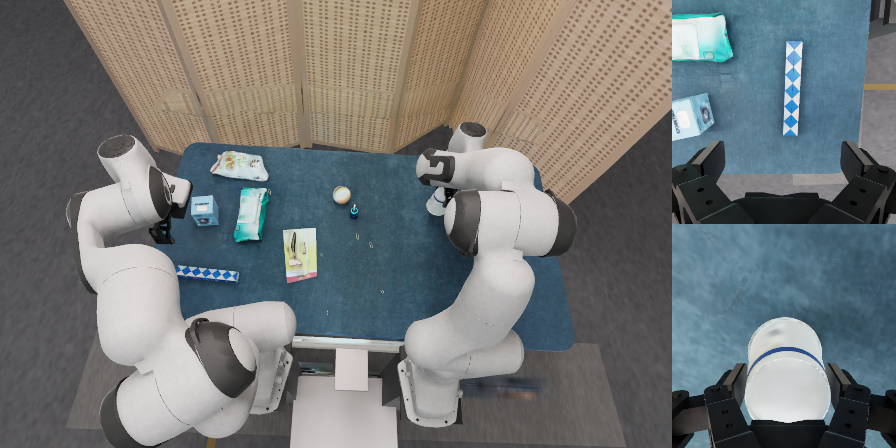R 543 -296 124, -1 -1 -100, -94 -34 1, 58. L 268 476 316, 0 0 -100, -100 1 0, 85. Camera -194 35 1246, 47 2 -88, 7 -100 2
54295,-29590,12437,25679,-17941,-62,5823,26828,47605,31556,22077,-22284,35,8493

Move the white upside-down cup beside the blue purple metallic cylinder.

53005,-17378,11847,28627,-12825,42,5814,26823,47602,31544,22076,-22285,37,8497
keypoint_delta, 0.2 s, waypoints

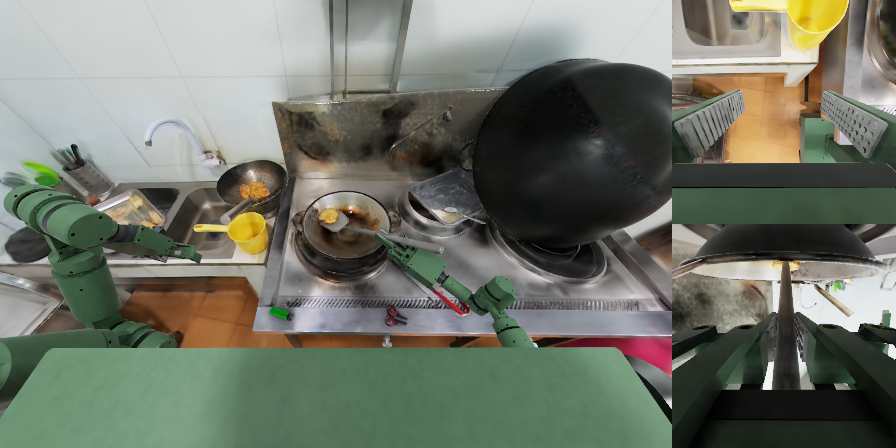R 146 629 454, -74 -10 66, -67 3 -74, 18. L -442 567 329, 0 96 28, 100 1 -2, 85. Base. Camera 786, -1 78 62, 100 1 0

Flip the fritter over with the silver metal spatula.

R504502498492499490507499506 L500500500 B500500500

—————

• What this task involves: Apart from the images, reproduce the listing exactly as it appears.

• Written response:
R 543 -296 124, -1 -1 -100, -94 -34 1, 58. L 268 476 316, 0 0 -100, -100 1 0, 85. Camera -194 35 1246, 47 2 -88, 7 -100 2
54295,-29590,12437,25679,-17941,-62,5823,26828,47605,31556,22077,-22284,35,8493

Move the white upside-down cup beside the blue purple metallic cylinder.

53005,-17378,11847,28627,-12825,42,5814,26823,47602,31544,22076,-22285,37,8497
keypoint_delta, 0.2 s, waypoints

R 146 629 454, -74 -10 66, -67 3 -74, 18. L -442 567 329, 0 96 28, 100 1 -2, 85. Base. Camera 786, -1 78 62, 100 1 0

Flip the fritter over with the silver metal spatula.

R504502498492499490507499506 L500500500 B500500500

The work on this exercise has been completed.